Pessoas de boa-fé presumem que o órgão superior da Ministério Público não informaria, urbi et orbi, que um primeiro-ministro está sob investigação sem que, por detrás, nos aspectos sob o resguardo de uma investigação, houvesse razões muito substanciais.

Para escândalo do mais elementar senso comum, pouco depois da notícia que levou à queda do governo, não só se percebeu que o Ministério Público confundiu o que seria uma menção a António Costa com a de um seu ministro que calha ser seu homónimo – António Costa Silva, ministro da Economia e do Mar –, como ainda, ao que parece, não dispunha de nada mais substancial a justificar a investigação que se declarou estar em curso.

Decerto, persiste o escândalo, que envergonhou António Costa, de um chefe de gabinete do primeiro-ministro, sobrevivente dos tempos de Sócrates, esconder dinheiro vivo em São Bento, escândalo mais que suficiente para que Costa apresentasse a demissão. Pelo menos assim deve ser num país em que as suas mais altas instituições interpretem exemplarmente a sua missão pública. Alexandra Leitão bem o reconhece agora: deveria ter sido feita uma reflexão no pós-socratismo. Há muito, mas sempre vão a tempo de a fazer. Simplesmente, entretanto, o escândalo maior é outro.

Se a boa-fé cidadã levou a sério a Procuradoria-Geral da República no passado dia 7 de novembro, o que se pode concluir se perseverarmos na mesma atitude de boa-fé agora em face deste outro escândalo?

Só se vislumbram duas opções com sentido. Ou assumir que estivemos diante da mais gritante incompetência de um Ministério Público, o que deveria forçosamente conduzir a Procuradora-Geral da República a apresentar a sua demissão, pela inacreditável leviandade e falta à responsabilidade inscrita na Constituição de defender a legalidade democrática. Ou admitir o impensável, a suspeita, que se vai fazendo ouvir, de que nos aconteceu, sem que nos apercebêssemos, um golpe de estado.

“O pior ataque que o 25 de Abril e os seus valores sofrem desde a entrada em vigor da Constituição da República”, escreveu Vasco Lourenço. “Há quem fale em golpe de Estado e eu chego a pensar que podemos estar sob um golpe de Estado, porque daqui a uns meses vamos saber que isto não era nada e não tem nenhuma consistência”, analisou com lucidez assinalável Maria de Lourdes Rodrigues.

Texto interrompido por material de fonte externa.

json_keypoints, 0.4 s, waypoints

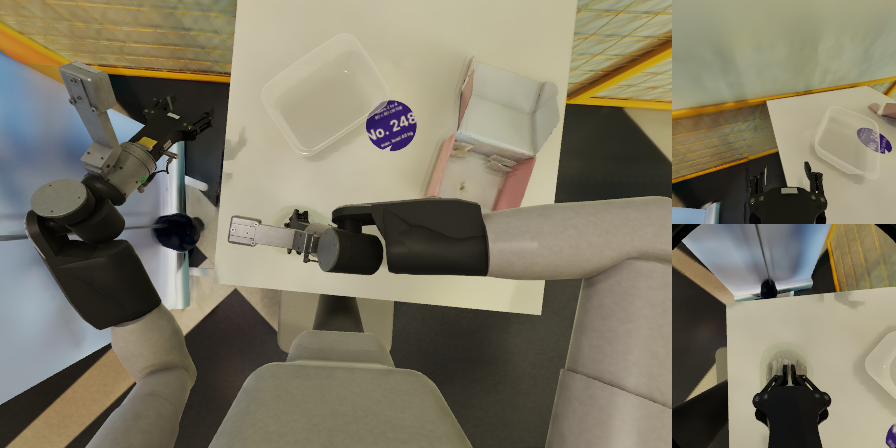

Que acrescenta um dado que deve fazer reflectir: “mais de 70% dos processos que são levantados não são conclusivos”.

Dizer golpe de estado é usar de uma certa liberdade, pois não é tanto o derrube do poder por uma força que se sobrepõe à ordem legítima – golpe perpetrado por militares ou por quem os consegue mobilizar em facção – mas sim como se os instrumentos para identificar e prevenir um golpe de Estado tivessem sido hackeados.

O lugar da identificação do golpe de Estado tornou-se o lugar em que é perpetrado, se for esse o caso, o que nunca saberemos dada a neutralização da capacidade de o identificar.  Resta as opiniões, de uns e de outros, normalizadas como se fossem apenas debate político, o que já de si merece apreensão. Normalizar o discurso da corrupção, do golpe, da excepção, é abrir uma caixa de pandora que já não podemos evitar que traga consequências eleitorais.

No fim da noite ficou uma espécie de golpe de Estado nos resultados, sem que nenhuma responsabilidade por ele possa ser abertamente imputada. É quase um crime perfeito. Extrai-se toda a eficácia do que não precisou sequer de ter realmente acontecido. O antigo conselho de que à mulher de César não basta ser, é preciso parecer nunca dispensou o conselho político inverso: não basta parecer, é preciso ser. De outro modo, alguém está de má-fé.

À beira dos 50 anos de democracia, saberemos manter um país para pessoas de boa-fé?

O autor escreve de acordo com a antiga ortografia.